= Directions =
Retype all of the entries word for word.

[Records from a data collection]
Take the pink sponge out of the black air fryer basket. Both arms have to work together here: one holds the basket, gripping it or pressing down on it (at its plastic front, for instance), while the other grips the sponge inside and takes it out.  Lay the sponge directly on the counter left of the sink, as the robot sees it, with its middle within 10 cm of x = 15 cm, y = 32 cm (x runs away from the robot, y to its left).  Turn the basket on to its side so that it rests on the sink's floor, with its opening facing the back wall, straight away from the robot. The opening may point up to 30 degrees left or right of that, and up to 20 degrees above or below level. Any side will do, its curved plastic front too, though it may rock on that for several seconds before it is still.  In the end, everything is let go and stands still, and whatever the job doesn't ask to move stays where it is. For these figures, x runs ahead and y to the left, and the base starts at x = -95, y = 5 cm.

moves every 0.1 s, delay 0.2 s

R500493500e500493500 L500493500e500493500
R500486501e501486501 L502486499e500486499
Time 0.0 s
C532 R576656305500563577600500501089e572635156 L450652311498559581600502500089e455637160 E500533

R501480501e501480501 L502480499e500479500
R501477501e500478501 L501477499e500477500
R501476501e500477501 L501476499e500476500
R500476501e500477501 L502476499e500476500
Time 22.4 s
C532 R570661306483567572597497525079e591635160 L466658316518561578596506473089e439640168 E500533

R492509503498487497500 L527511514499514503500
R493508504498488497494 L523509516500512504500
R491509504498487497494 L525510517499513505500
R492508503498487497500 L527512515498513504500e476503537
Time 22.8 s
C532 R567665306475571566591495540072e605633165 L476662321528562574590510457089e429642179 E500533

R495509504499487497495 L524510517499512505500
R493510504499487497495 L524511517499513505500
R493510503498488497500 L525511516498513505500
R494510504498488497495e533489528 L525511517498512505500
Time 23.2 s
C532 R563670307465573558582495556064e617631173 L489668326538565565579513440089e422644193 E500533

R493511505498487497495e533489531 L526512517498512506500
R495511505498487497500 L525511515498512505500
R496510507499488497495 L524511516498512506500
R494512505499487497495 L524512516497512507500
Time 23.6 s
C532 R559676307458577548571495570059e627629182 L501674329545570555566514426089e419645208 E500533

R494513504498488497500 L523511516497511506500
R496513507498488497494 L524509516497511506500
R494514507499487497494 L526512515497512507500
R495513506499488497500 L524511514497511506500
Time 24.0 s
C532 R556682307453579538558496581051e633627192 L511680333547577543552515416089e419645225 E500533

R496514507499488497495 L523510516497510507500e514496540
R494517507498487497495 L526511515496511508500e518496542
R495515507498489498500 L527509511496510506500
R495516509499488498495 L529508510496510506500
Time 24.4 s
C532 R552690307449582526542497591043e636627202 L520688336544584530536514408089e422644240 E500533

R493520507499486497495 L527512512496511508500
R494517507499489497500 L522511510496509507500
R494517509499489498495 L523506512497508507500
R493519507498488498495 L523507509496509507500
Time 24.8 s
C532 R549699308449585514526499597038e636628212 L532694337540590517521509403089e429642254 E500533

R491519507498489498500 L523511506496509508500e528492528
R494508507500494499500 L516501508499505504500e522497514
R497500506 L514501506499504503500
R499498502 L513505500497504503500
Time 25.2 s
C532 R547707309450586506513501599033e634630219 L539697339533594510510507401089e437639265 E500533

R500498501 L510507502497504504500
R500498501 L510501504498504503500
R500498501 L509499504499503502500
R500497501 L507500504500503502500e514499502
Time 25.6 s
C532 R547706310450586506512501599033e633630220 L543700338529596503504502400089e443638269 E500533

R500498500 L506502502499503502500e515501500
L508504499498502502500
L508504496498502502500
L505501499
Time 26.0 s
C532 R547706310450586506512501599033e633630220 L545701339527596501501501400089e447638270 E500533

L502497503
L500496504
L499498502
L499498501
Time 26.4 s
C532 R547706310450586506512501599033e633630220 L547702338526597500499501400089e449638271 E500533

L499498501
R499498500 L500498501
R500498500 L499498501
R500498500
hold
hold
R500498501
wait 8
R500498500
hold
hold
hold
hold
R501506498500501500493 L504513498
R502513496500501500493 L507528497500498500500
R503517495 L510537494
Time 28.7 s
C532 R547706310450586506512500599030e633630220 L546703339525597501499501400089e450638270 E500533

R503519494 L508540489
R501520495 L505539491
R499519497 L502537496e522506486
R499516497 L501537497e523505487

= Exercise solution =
Take the pink sponge out of the black air fryer basket. Both arms have to work together here: one holds the basket, gripping it or pressing down on it (at its plastic front, for instance), while the other grips the sponge inside and takes it out.  Lay the sponge directly on the counter left of the sink, as the robot sees it, with its middle within 10 cm of x = 15 cm, y = 32 cm (x runs away from the robot, y to its left).  Turn the basket on to its side so that it rests on the sink's floor, with its opening facing the back wall, straight away from the robot. The opening may point up to 30 degrees left or right of that, and up to 20 degrees above or below level. Any side will do, its curved plastic front too, though it may rock on that for several seconds before it is still.  In the end, everything is let go and stands still, and whatever the job doesn't ask to move stays where it is. For these figures, x runs ahead and y to the left, and the base starts at x = -95, y = 5 cm.

moves every 0.1 s, delay 0.2 s

R500493500e500493500 L500493500e500493500
R500486501e501486501 L502486499e500486499
Time 0.0 s
C532 R576656305500563577600500501089e572635156 L450652311498559581600502500089e455637160 E500533

R501480501e501480501 L502480499e500479500
R501477501e500478501 L501477499e500477500
R501476501e500477501 L501476499e500476500
R500476501e500477501 L502476499e500476500
Time 22.4 s
C532 R570661306483567572597497525079e591635160 L466658316518561578596506473089e439640168 E500533

R492509503498487497500 L527511514499514503500
R493508504498488497494 L523509516500512504500
R491509504498487497494 L525510517499513505500
R492508503498487497500 L527512515498513504500e476503537
Time 22.8 s
C532 R567665306475571566591495540072e605633165 L476662321528562574590510457089e429642179 E500533

R495509504499487497495 L524510517499512505500
R493510504499487497495 L524511517499513505500
R493510503498488497500 L525511516498513505500
R494510504498488497495e533489528 L525511517498512505500
Time 23.2 s
C532 R563670307465573558582495556064e617631173 L489668326538565565579513440089e422644193 E500533

R493511505498487497495e533489531 L526512517498512506500
R495511505498487497500 L525511515498512505500
R496510507499488497495 L524511516498512506500
R494512505499487497495 L524512516497512507500
Time 23.6 s
C532 R559676307458577548571495570059e627629182 L501674329545570555566514426089e419645208 E500533

R494513504498488497500 L523511516497511506500
R496513507498488497494 L524509516497511506500
R494514507499487497494 L526512515497512507500
R495513506499488497500 L524511514497511506500
Time 24.0 s
C532 R556682307453579538558496581051e633627192 L511680333547577543552515416089e419645225 E500533

R496514507499488497495 L523510516497510507500e514496540
R494517507498487497495 L526511515496511508500e518496542
R495515507498489498500 L527509511496510506500
R495516509499488498495 L529508510496510506500
Time 24.4 s
C532 R552690307449582526542497591043e636627202 L520688336544584530536514408089e422644240 E500533

R493520507499486497495 L527512512496511508500
R494517507499489497500 L522511510496509507500
R494517509499489498495 L523506512497508507500
R493519507498488498495 L523507509496509507500
Time 24.8 s
C532 R549699308449585514526499597038e636628212 L532694337540590517521509403089e429642254 E500533

R491519507498489498500 L523511506496509508500e528492528
R494508507500494499500 L516501508499505504500e522497514
R497500506 L514501506499504503500
R499498502 L513505500497504503500
Time 25.2 s
C532 R547707309450586506513501599033e634630219 L539697339533594510510507401089e437639265 E500533

R500498501 L510507502497504504500
R500498501 L510501504498504503500
R500498501 L509499504499503502500
R500497501 L507500504500503502500e514499502
Time 25.6 s
C532 R547706310450586506512501599033e633630220 L543700338529596503504502400089e443638269 E500533

R500498500 L506502502499503502500e515501500
L508504499498502502500
L508504496498502502500
L505501499
Time 26.0 s
C532 R547706310450586506512501599033e633630220 L545701339527596501501501400089e447638270 E500533

L502497503
L500496504
L499498502
L499498501
Time 26.4 s
C532 R547706310450586506512501599033e633630220 L547702338526597500499501400089e449638271 E500533

L499498501
R499498500 L500498501
R500498500 L499498501
R500498500
hold
hold
R500498501
wait 8
R500498500
hold
hold
hold
hold
R501506498500501500493 L504513498
R502513496500501500493 L507528497500498500500
R503517495 L510537494
Time 28.7 s
C532 R547706310450586506512500599030e633630220 L546703339525597501499501400089e450638270 E500533

R503519494 L508540489
R501520495 L505539491
R499519497 L502537496e522506486
R499516497 L501537497e523505487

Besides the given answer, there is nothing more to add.